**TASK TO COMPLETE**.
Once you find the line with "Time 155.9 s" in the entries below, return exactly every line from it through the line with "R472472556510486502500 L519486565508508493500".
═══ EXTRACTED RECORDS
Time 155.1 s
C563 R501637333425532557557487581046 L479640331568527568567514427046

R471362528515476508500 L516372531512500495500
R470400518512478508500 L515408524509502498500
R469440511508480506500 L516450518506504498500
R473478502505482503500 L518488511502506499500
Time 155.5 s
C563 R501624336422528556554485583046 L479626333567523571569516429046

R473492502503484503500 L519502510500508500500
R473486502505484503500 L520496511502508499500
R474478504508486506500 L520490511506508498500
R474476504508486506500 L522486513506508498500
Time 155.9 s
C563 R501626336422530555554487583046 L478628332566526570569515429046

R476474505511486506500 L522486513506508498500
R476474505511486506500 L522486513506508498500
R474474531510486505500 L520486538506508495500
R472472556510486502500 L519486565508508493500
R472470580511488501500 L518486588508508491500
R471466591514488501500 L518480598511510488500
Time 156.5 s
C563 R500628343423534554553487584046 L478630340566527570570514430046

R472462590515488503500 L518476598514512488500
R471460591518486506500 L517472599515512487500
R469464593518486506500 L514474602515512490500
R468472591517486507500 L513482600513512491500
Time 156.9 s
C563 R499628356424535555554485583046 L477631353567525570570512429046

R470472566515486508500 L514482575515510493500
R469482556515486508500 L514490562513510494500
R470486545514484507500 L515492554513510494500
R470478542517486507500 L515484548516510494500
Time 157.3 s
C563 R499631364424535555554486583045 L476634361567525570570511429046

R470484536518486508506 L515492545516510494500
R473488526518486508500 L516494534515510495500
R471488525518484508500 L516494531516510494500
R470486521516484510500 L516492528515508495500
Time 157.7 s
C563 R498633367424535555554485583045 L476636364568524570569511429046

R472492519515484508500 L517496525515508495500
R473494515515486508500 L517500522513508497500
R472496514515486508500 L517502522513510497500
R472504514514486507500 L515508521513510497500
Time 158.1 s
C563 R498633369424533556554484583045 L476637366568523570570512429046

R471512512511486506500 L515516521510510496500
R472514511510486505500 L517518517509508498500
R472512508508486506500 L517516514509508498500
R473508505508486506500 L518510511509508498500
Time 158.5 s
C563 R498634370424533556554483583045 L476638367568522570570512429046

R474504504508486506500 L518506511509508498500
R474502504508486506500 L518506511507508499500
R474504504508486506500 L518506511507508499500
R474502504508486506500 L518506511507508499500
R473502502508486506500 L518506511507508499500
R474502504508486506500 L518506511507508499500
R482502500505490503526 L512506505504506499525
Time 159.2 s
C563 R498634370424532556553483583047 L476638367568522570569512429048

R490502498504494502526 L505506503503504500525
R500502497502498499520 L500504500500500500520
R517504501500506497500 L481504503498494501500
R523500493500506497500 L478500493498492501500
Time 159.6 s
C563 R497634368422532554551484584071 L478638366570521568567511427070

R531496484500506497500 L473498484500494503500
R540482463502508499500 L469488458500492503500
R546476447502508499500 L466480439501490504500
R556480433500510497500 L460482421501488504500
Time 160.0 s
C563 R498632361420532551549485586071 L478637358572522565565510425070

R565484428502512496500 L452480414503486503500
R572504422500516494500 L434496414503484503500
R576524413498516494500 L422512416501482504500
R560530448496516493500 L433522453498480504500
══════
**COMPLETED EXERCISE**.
Time 155.9 s
C563 R501626336422530555554487583046 L478628332566526570569515429046

R476474505511486506500 L522486513506508498500
R476474505511486506500 L522486513506508498500
R474474531510486505500 L520486538506508495500
R472472556510486502500 L519486565508508493500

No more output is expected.